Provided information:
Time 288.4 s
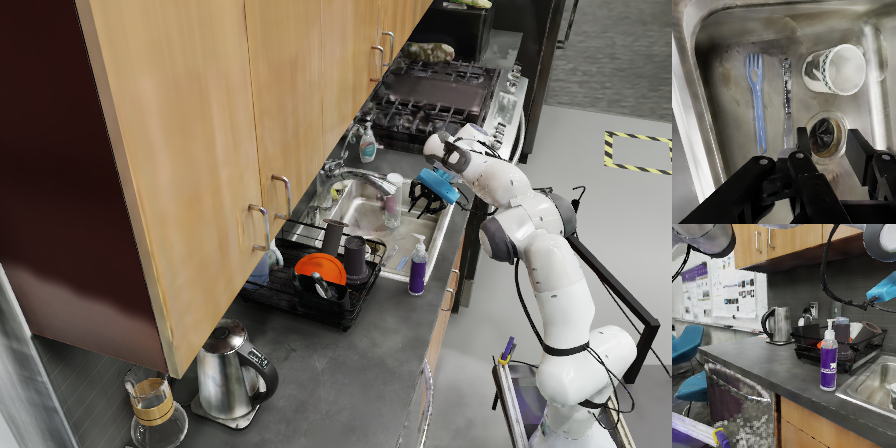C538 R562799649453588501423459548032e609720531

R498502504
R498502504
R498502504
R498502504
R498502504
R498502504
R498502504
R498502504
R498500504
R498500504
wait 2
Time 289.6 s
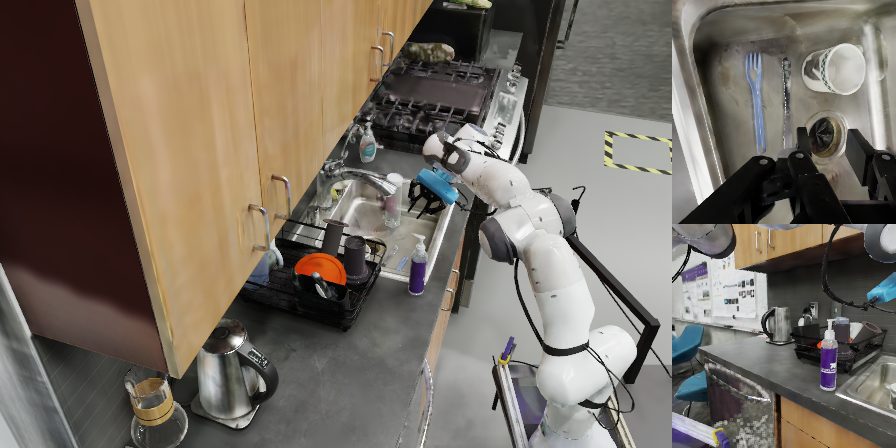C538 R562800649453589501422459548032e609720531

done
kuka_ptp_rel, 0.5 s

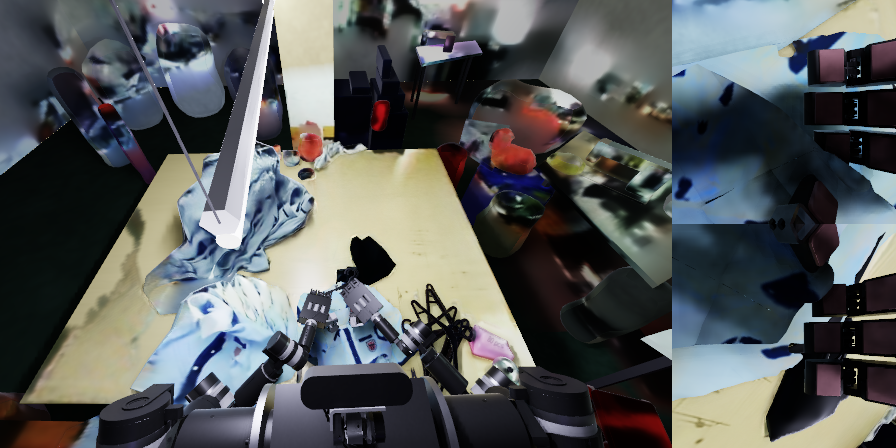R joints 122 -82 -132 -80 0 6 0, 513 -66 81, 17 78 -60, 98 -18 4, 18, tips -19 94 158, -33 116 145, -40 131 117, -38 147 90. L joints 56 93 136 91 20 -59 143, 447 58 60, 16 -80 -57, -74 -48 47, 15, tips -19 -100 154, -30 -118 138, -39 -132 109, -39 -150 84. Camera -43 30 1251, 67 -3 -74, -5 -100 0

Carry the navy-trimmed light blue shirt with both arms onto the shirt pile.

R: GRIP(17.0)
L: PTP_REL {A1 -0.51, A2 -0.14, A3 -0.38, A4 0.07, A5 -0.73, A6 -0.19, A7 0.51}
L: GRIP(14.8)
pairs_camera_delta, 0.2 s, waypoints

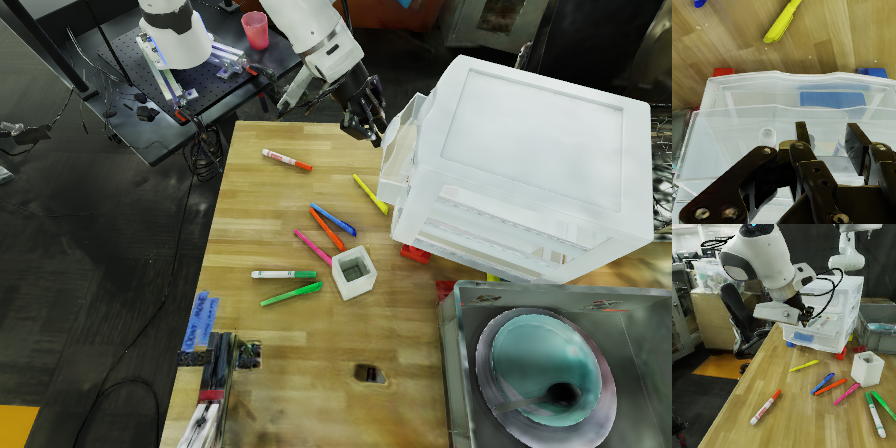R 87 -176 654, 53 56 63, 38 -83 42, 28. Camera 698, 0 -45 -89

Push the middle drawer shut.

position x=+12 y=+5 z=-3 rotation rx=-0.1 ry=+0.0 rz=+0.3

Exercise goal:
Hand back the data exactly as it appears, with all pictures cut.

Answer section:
Time 288.4 s
C538 R562799649453588501423459548032e609720531

R498502504
R498502504
R498502504
R498502504
R498502504
R498502504
R498502504
R498502504
R498500504
R498500504
wait 2
Time 289.6 s
C538 R562800649453589501422459548032e609720531

done
kuka_ptp_rel, 0.5 s

R joints 122 -82 -132 -80 0 6 0, 513 -66 81, 17 78 -60, 98 -18 4, 18, tips -19 94 158, -33 116 145, -40 131 117, -38 147 90. L joints 56 93 136 91 20 -59 143, 447 58 60, 16 -80 -57, -74 -48 47, 15, tips -19 -100 154, -30 -118 138, -39 -132 109, -39 -150 84. Camera -43 30 1251, 67 -3 -74, -5 -100 0

Carry the navy-trimmed light blue shirt with both arms onto the shirt pile.

R: GRIP(17.0)
L: PTP_REL {A1 -0.51, A2 -0.14, A3 -0.38, A4 0.07, A5 -0.73, A6 -0.19, A7 0.51}
L: GRIP(14.8)
pairs_camera_delta, 0.2 s, waypoints

R 87 -176 654, 53 56 63, 38 -83 42, 28. Camera 698, 0 -45 -89

Push the middle drawer shut.

position x=+12 y=+5 z=-3 rotation rx=-0.1 ry=+0.0 rz=+0.3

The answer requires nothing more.